Also, keep in mind that unintelligible speech or background noise can also be interpreted by Alexa as the intended message. However, it appears that only noise in the human vocal range will be accepted for messages. When I attempted to send some music as a message, Alexa ended the session without sending it.
You Can also Send and Receive Messages through the Amazon Alexa App
Sending a message with the Alexa app: Similar to making a call from the Alexa app, you can also send a message. Again, touch the conversations icon in the bottom tray of your Alexa app home screen. You then touch the contacts icon on the top right of the conversations screen. This brings up your Alexa contacts and after you select one, you just touch the messaging bubble icon under the contact’s name. You then have two options.
Record a voice message to send: You can press and hold the microphone button at the bottom of the screen to record a voice message. When you are done recording, simply let go of the microphone button and the message will be sent to the user. Alexa will also transcribe your speech-to-text and display the message on your screen.

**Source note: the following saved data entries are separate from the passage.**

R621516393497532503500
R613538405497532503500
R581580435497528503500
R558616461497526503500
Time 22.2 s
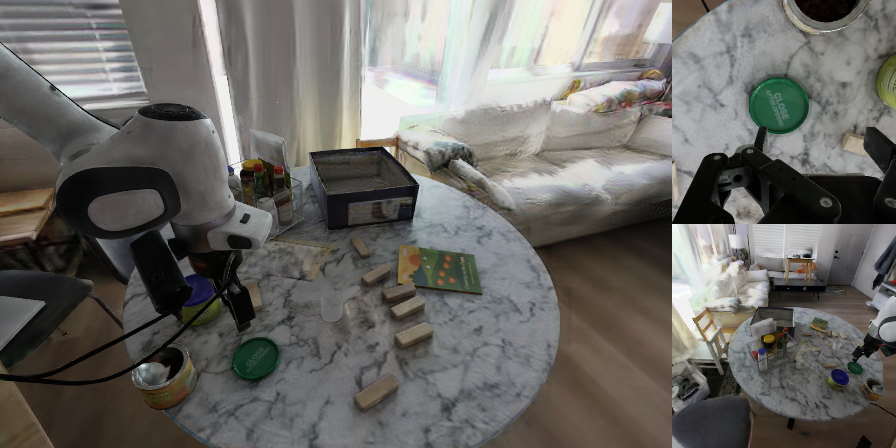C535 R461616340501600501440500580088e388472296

This is a really useful feature. It means the person can receive your message as a voice message or see it as transcribed to text. It also means you can see if there is a transcription error that may be misunderstood by the person you are sending to if they read instead of listen to the message. WARNING. What you cannot do is delete a sent message. Keep that in mind.
Send a text message: Everyone with a mobile device should recognize this communication format. There is a small keyboard icon in the lower right of the screen. Tap the icon and a keyboard will come up so you can type message to the contact.
Receive voice and text messages: You have two options to listen to your voice message. The first is to listen to the message through your Echo device. When you have a message, the Echo ring will slowly flash a solid green. Just say, “Alexa, listen to my messages.” Alexa will tell you who you have messages from and ask if you want to hear them. After you confirm (i.e. say Yes, Totally, Absolutely or any other common confirmation), Alexa will play voice recorded messages or will read the text messages to you. When you are done, the green messages notification light will no longer be flashing.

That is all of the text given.